Copyright by country
Copyright laws have been standardized to some extent through
international conventions such as the
Berne Convention and
Universal Copyright
Convention. These multilateral treaties have been ratified by
nearly all countries, and
international organizations such
as the
European Union or
World Trade Organization require
their member states to comply with them. Although there are
consistencies among nations'
intellectual property laws, each
jurisdiction has separate and distinct laws and regulations about
copyright. The
World Intellectual
Property Organization summarizes each of its member states'
intellectual property laws on its website (see
WIPO Guide to Intellectual Property Worldwide and
National copyright laws in the See also section
below).
The regulations of the
Berne Convention are incorporated into the
World Trade Organization's
TRIPS agreement (1995), thus giving the Berne Convention
effectively near-global application.
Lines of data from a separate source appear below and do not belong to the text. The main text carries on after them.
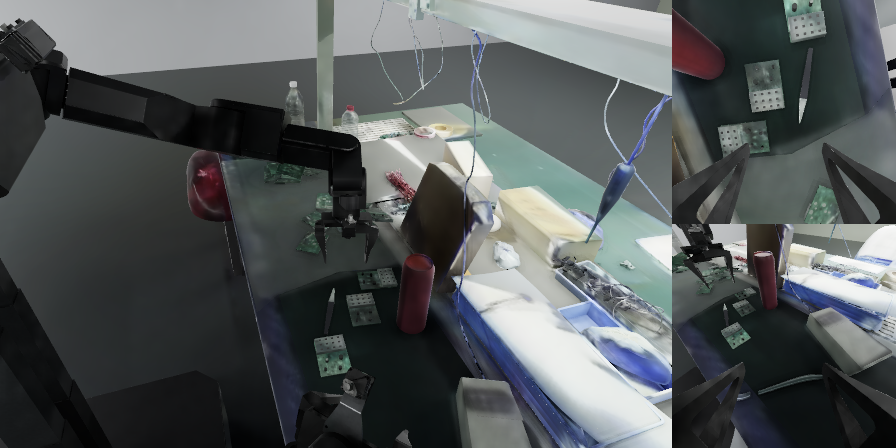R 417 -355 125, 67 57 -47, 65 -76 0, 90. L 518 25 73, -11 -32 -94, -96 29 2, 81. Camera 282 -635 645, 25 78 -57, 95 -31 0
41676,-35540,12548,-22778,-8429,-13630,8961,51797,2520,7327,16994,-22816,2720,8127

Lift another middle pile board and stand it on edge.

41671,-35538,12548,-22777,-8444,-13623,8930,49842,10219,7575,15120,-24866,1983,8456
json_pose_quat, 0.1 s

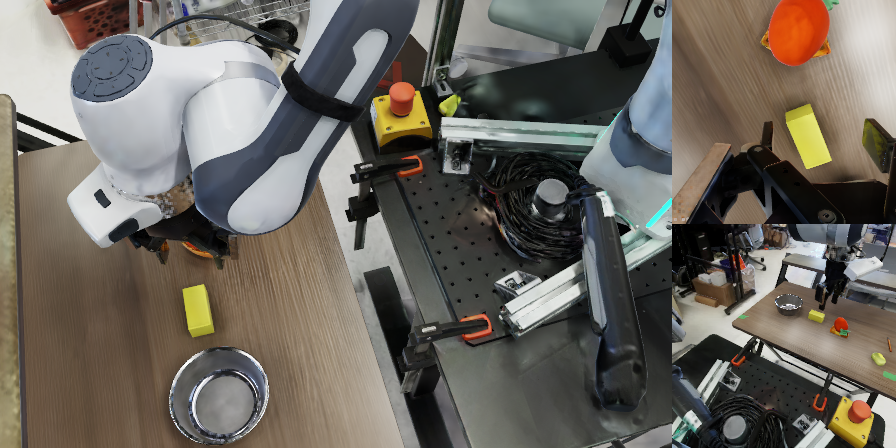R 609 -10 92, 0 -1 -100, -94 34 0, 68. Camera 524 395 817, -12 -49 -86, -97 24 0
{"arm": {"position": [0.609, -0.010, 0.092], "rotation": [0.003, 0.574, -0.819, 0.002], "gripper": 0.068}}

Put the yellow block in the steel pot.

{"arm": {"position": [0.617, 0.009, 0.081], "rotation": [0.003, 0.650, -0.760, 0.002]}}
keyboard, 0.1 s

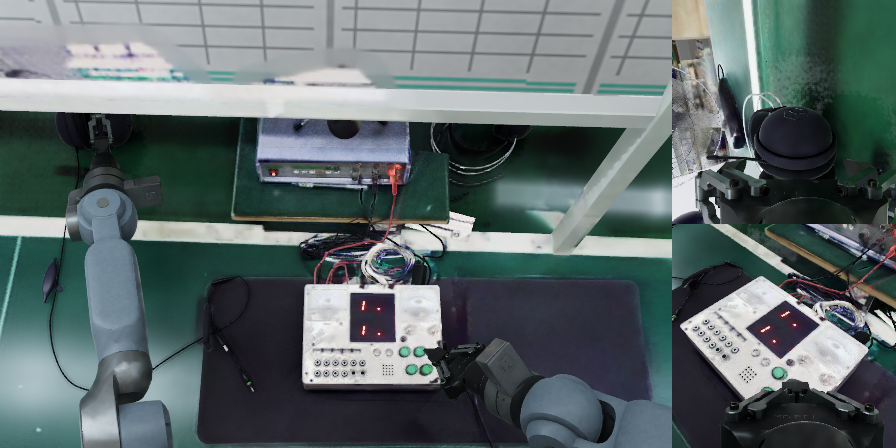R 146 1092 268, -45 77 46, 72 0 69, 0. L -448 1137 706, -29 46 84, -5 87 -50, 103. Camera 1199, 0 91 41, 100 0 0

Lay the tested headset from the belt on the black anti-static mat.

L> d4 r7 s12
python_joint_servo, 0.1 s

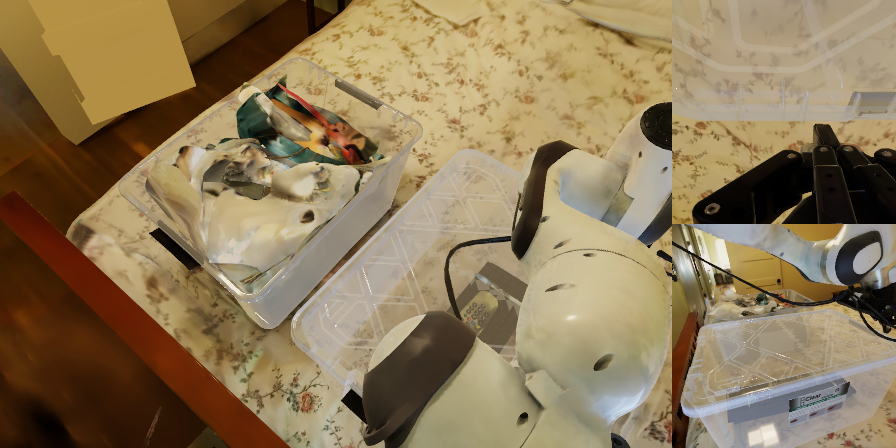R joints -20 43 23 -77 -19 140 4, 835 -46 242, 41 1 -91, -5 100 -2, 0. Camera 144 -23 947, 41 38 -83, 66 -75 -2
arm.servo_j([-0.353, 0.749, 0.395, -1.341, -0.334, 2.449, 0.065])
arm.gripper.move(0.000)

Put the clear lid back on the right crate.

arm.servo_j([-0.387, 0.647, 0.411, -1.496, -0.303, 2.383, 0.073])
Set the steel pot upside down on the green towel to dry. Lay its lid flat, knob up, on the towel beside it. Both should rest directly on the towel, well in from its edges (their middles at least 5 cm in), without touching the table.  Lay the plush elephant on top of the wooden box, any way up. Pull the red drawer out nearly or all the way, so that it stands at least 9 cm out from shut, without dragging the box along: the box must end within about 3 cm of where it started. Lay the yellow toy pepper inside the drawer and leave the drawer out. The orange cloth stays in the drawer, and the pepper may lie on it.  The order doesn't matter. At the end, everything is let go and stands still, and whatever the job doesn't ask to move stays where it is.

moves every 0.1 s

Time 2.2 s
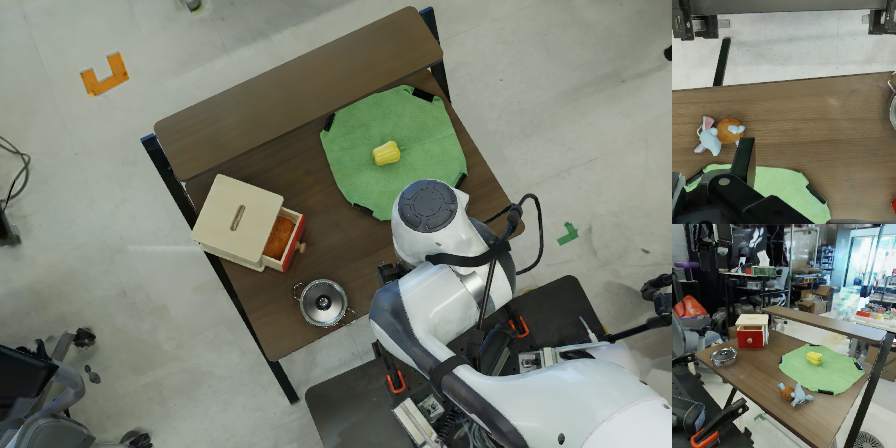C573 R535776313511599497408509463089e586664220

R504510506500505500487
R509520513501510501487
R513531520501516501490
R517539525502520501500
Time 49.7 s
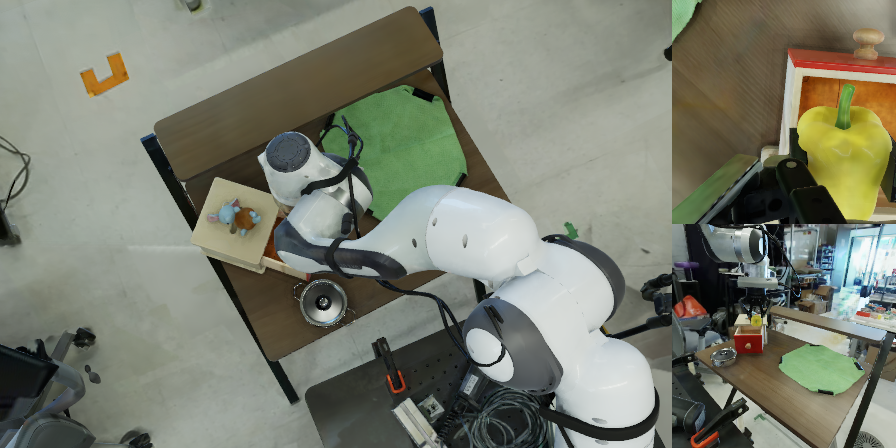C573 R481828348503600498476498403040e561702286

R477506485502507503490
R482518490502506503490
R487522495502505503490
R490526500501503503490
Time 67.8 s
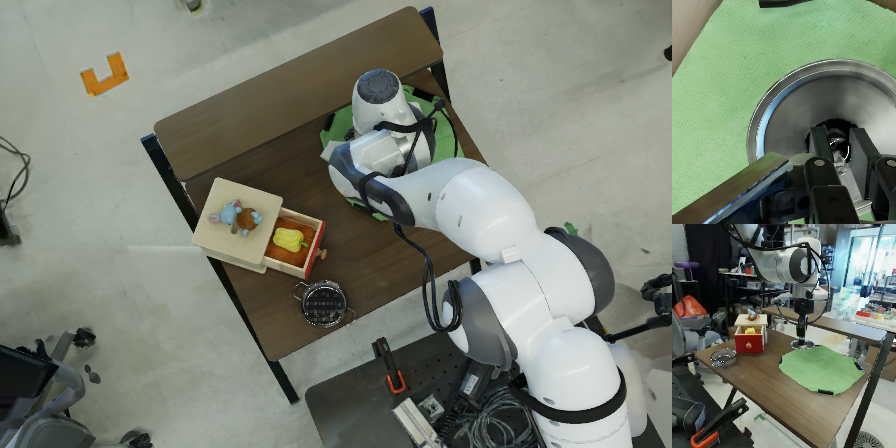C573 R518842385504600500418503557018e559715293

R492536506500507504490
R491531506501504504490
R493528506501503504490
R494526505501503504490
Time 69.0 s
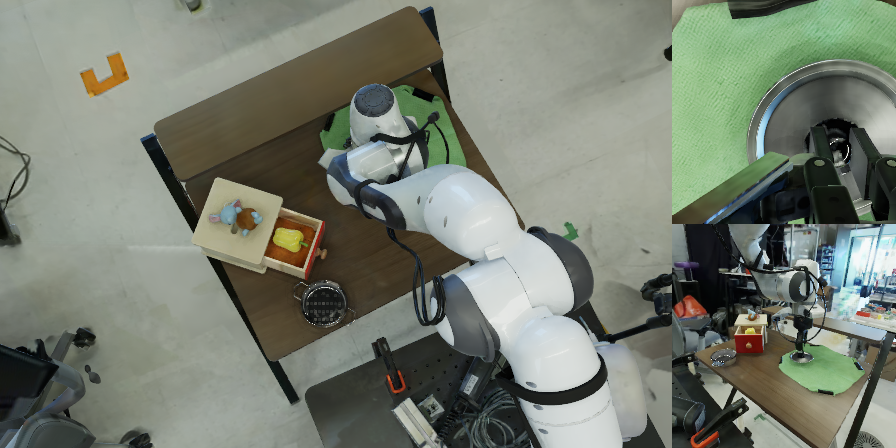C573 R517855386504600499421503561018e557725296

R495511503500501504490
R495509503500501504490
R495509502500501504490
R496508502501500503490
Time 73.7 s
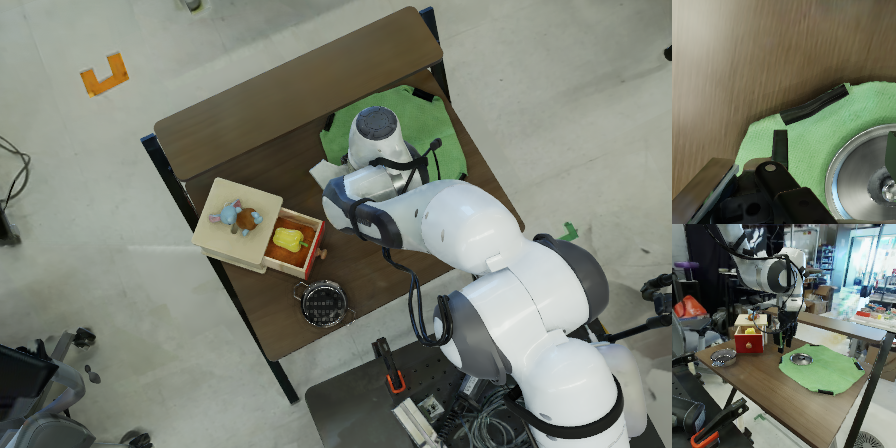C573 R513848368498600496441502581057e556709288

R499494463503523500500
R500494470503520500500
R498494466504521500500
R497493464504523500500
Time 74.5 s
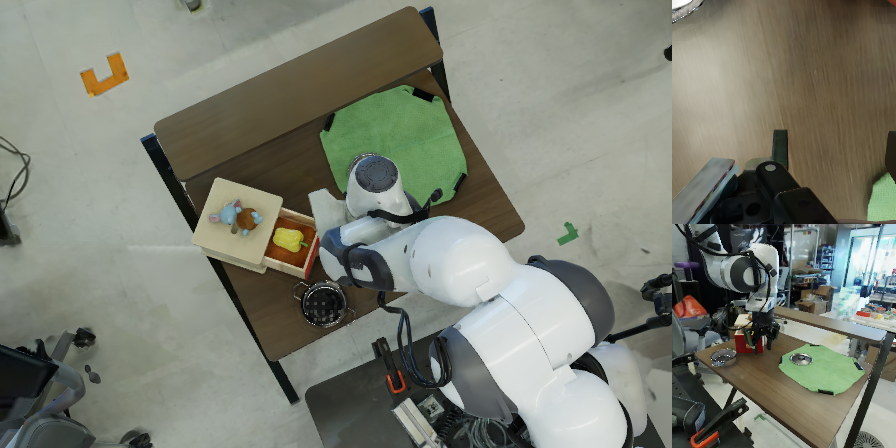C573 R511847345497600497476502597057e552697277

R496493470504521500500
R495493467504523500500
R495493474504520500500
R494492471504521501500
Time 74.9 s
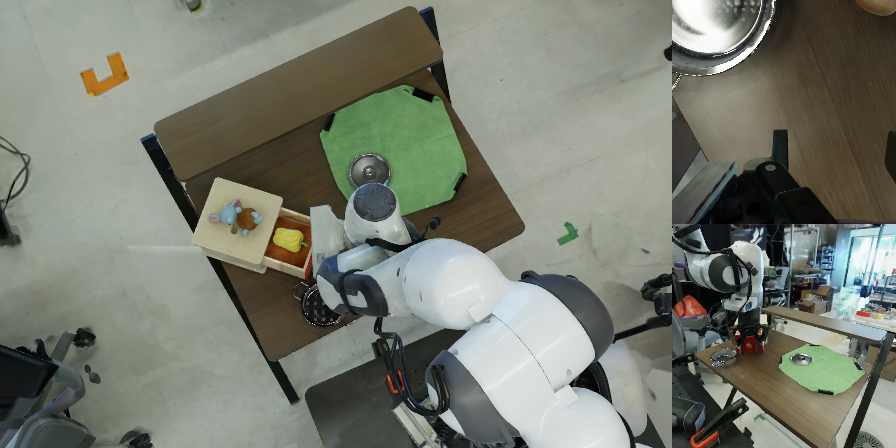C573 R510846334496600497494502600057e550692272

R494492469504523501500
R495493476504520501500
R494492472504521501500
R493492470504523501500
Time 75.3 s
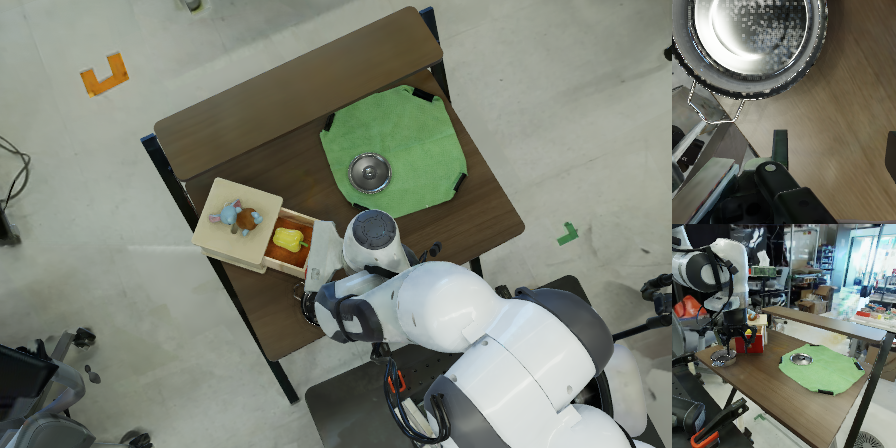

The 2002
WIPO
Copyright Treaty enacted greater restrictions on the use of
technology to copy works in the nations that ratified it.
Justification
The British
Statute of Anne, full
title “An Act for the Encouragement of Learning, by Vesting the
Copies of Printed Books in the Authors or Purchasers of such
Copies, during the Times therein mentioned”, was the first act to
directly protect the rights of authors. Since its inception,
copyright is considered a
property
right and attempts to balance the rights of the producer with
the rights of society at large. According to the
World Intellectual
Property Organisation (WIPO),
intellectual property laws, which
includes industrial property and copyright, exist for primarily two
reasons:
"One is to give statutory expression to the moral and
economic rights of creators in their creations and to the rights of
the public in accessing those creations. The second is to promote
creativity, and the dissemination and application of its results,
and to encourage fair trade, which would contribute to economic and
social development."
Under US copyright law, the justification appears in the
constitutional provision authorizing Congress to enact copyright
laws: Article I, section 8, clause 8 provides that "Congress shall
have Power ... To promote the Progress of Science ... by securing
for limited Times to Authors ... the exclusive Right to their ...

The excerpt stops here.